Yeah. So let me take the market update on that piece and I’ll hand it to Ken for kind of the quantitative parameters. In the memory side, I’m sticking to what I said on our last quarter’s call that it kind of feels like spring at the earliest when we start to see the demand piece of memory contribute to the recovery. As I said last quarter, the dynamic going on now is just a little bit of game of chicken where pricing is going up on certain skews. There’s inventory in the channel and they’re kind of like slogging it out a little bit in negotiation. I mean, they, the big semiconductor guys. We’re not impacted necessarily as much about the price more on the demand and I see that the inventory, I believe the inventory is like a spring calendar year timing to get back to regular levels. I think we can start to see some good solid foundation and demand generation. On the LED side, it’s actually been less of an inventory in the channel dynamic and more of an end market demand. As a matter of fact, our channel is pretty lean. I’ll let Ken talk to that, so I’ll hand it over to him. But, all in all, obviously, our inventory, we feel pretty good about our own balance sheet, but the memory thing will play out. I speculate it’s probably spring and the LED one more demand generation and some of the things going on in the broader macro environment.

Ken Rizvi

Management

Yeah. So, as Mark outlined and just to give you a data point on the LED side, if we look at the distribution inventory, we probably burned off north of $20 million, getting close to $25 million from -- in the last five quarters or so. And so we’ve leaned out, we’re at now normal turns levels within the distribution channel and that’s essentially around sort of fourth of 4 times. And so, as Mark highlighted, the inventory has leaned out in LED within the distributors and it’s really a function of demand. Q2, however, just one way to think about it is, we do have Chinese New Year. Typically, things shut down for the better part of one week to 10 days and that’s what we’re seeing in terms of the impact of the business Q1 to Q2 in terms of sales and the big driver as we head into Q3 and beyond is going to be demand.

Nick Doyle

Analyst · Needham. Your line is now open.
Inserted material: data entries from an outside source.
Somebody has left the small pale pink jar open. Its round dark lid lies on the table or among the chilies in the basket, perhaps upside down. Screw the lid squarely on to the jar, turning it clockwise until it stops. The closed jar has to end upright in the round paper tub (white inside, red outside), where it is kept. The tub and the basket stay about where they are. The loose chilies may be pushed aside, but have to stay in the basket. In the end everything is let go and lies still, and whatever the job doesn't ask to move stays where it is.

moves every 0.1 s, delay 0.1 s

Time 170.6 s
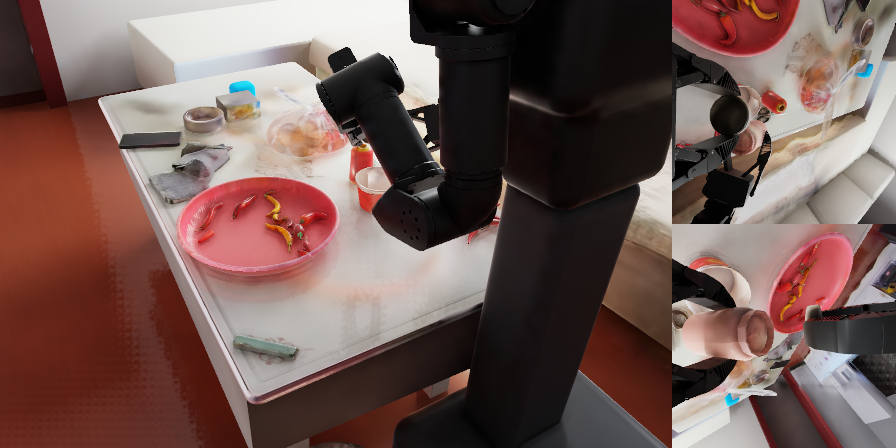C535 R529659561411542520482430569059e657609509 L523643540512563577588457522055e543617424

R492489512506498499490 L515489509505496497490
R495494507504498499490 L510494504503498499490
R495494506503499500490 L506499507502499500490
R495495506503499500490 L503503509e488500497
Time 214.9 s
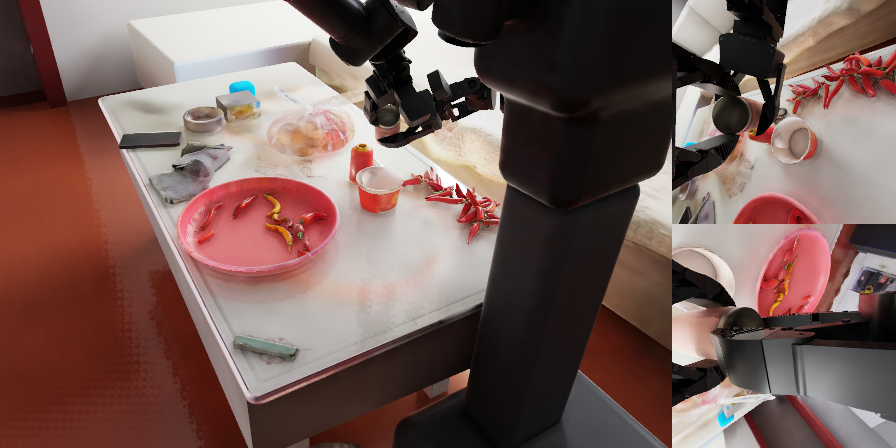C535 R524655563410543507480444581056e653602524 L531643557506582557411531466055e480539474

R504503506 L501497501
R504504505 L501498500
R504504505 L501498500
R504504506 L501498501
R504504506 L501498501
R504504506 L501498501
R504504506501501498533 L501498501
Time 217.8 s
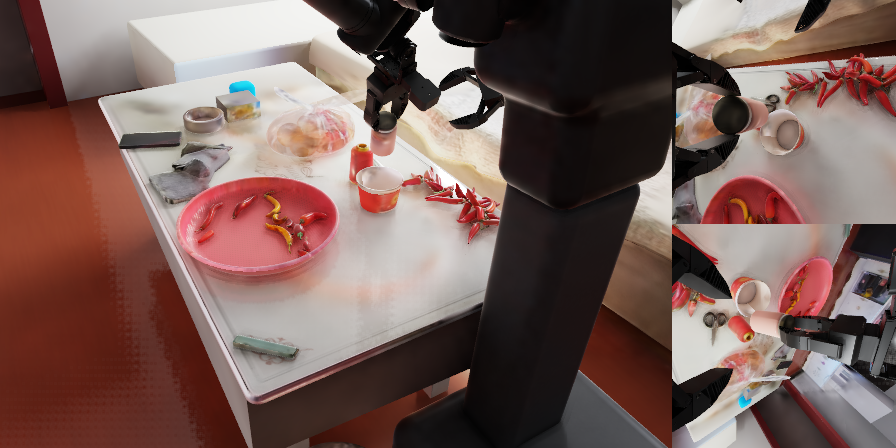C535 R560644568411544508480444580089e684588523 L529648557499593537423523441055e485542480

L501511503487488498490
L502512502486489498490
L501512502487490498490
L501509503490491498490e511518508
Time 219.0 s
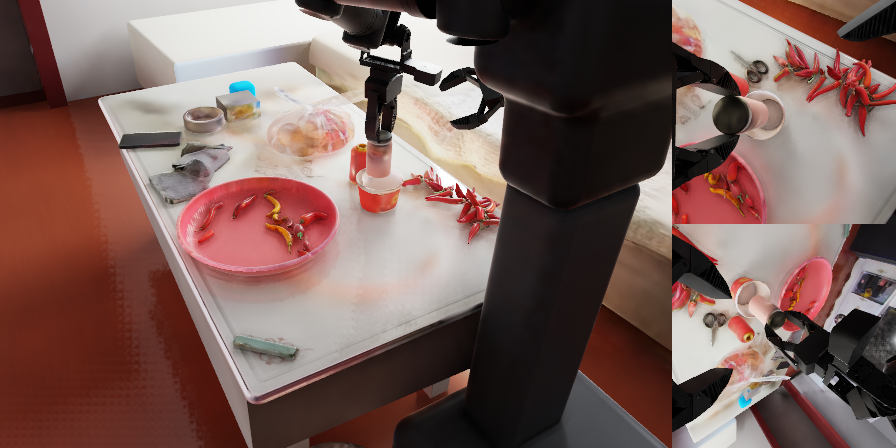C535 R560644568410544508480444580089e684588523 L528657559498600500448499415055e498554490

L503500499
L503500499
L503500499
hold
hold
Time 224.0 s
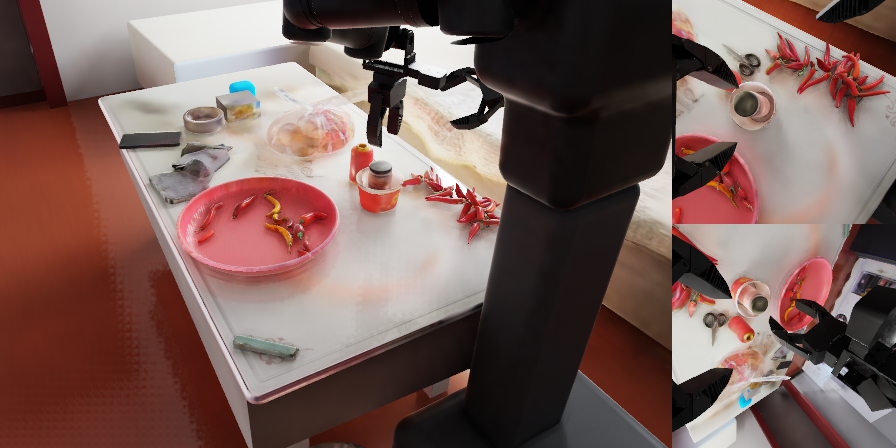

Okay. That makes sense. Looking at IPS, maybe a little different angle. You have this press release last November talking about a partnership with Google Cloud. Could you talk about how that relationship is progressing and maybe where you use that control plane technology?

Mark Adams

Management

Yeah. This is Mark. We remain in good partnership with Google Cloud. I think the interesting dynamic for us and it’s early, but the interesting dynamic for us is that, it’s becoming more of a two-way street and the dynamic is, yeah, there’s some companies that have their own on-premise environment and they’re looking for surge capacity out of Google Cloud or the likes. There are other companies who are just figuring this out and want to test some application environment in the Cloud and eventually want to bring things back in-house and have a bit of a hybrid on-prem deployment. And in that situation, I think, Google’s pretty confident with our ability and our relationship that we can be the conduit between the Cloud and delivering on-prem capabilities, as well as bringing some of our customer base into that environment. As I said, it’s early stages of the model, but very happy with the relationship and I think there’s good opportunities to leverage that for future growth.

Nick Doyle

Analyst · Needham. Your line is now open.

Thank you.

Operator

Operator

Thank you for your question. There are no additional questions waiting at this time. I would now like to pass the conference back to Mark Adams for closing remarks.

Mark Adams

Management

Well, thanks everyone for attending today’s call. I know there’s a number of events in January. We look forward to seeing you on the road. In the meantime, stay safe. Thank you.

Operator

Operator

That concludes today’s call. Thank you for your participation and have a good day.